“He (a young child) may express much concern about the welfare of another and genuinely do all he can for that other. But, as anyone knows who has had experience of being ministered to by a young child, the results were not always welcome. Where a child fails is not in his lack of will to benefit the recipient of his care but in his grasp of what would, from the recipient’s point of view, be beneficial.”
― John Bowlby (Attachment, pg. 354)

“We were all raised in what I’ll call the mono-mind belief system – the idea that you have one mind, out of which different thoughts and emotions and impulses and urges emanate. That’s the paradigm I believed in, too, until I kept encountering clients who taught me otherwise…you and everybody else is a multiple personality. And that is a good thing. I’m not suggesting that you have Multiple Personality Disorder (now called Dissociative Identity Disorder), but I do think that people with that diagnoses are not so different from everybody else. What are called alters in those people are the same as what I call parts in IFS [Internal Family Systems], and they exist in all of us.”
― Richard Schwartz (No Bad Parts, pg. 7)

Writing on Carl Jung’s analytic psychology, Kelland says, “Getting to know different or opposing parts of ourselves and the world was the way our personality grew “whole”. Psychic dynamic energy included the idea that we should listen to different points of view inside ourselves, and outside ourselves, because opposing views usually had some truth to them and were trying to form a larger “whole” and a larger “whole person”. The person who could listen to various points of view such as love and hate within themselves, and balance these out, was a well-developed individual. The person who was constantly turning against other points of view was likely to be imbalanced and unhappy.”
― Mark Kelland (Personality Theory in a Cultural Context)
“You must understand that in the afterlife, our personalities reflect an adult situation anyway, so we can say for sure that there will be no children in hell.”
― J.P. Moreland (cited from here)
In bringing together these ideas, of children not knowing – of the mind having parts rather than simply being a whole – of personality arising out of tensions within the self – of hell being an adult situation and not a place for children, it seems to me the following must be raised.
If hell is an “adult situation” (Moreland), and therefore not a place where children are sent, what might this mean in light of a view of the psyche which rejects the mono-mind (Schwartz)? That is the idea which holds we are many parts, many personalities, often even into our old age and to the end of our long lives. Many people have parts which are trapped in adolescence, which, often due to trauma, are still children (Schwartz).
Parts, like young children, often do not know how to handle situations or how to see things from a broad point of view. Like children, they may be incapable of seeing things empathetically, and if left in charge may completely fail to administer proper care/treatment despite their best efforts (Bowlby). So then, how are people judged in the end? What would it mean for a person to be taken to heaven or cast into hell? In heaven, would these parts continue to grow and develop? Would they be nurtured and finally get un-stuck, finally reconnected properly to what Schwartz calls the SELF? What is the prerequisite for this healing? Many will say it is to accept Christ and make a statement of faith. Still, what does it mean for a person composed of parts to make a profession, and what of those who, due to the trapped situation of their parts, are unable or unwilling to do so?

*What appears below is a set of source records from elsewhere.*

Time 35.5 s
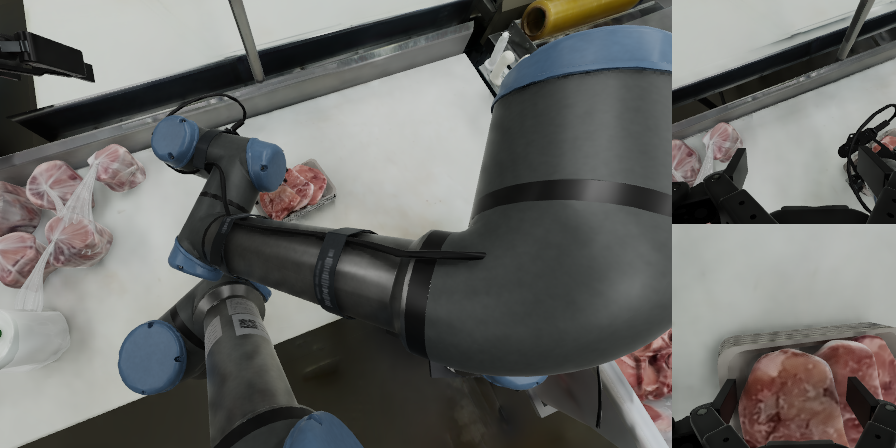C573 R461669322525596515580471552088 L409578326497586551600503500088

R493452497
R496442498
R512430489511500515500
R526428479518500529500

Contrastingly, in hell, are the trapped parts doomed to be forever isolated from self? Are they trapped in a childlike state for eternity and tortured further without hope of being freed of their burdens? Are those “children” taken into hell along with the evil adult ones? Or perhaps the psyche becomes further fragmented so the more mature parts may be in heaven and the trapped ones in hell? Are those “children” taken into hell along with the evil adult ones? Are they all taken to heaven in the end? Do they go to hell to just grow up or be purified (purgatory)?
It seems fairly clear to me that children do not go to hell. And I think most Christians would agree. Still, I don’t know what to make of the situation when we reject the mono-mind paradigm which we are steeped in. This paradigm holds that our mind, our psyche, is one complete thing. Still, the psychologists whom I respect the most seem certain this isn’t the case – we are not simply one whole thing. We are a multitude of parts. Schwartz even goes on to detail interactions with clients in which it seems that parts have parts – it’s quite complex. But alas, complex, isn’t exactly fertile ground for efficiently “saving souls,” so I digress.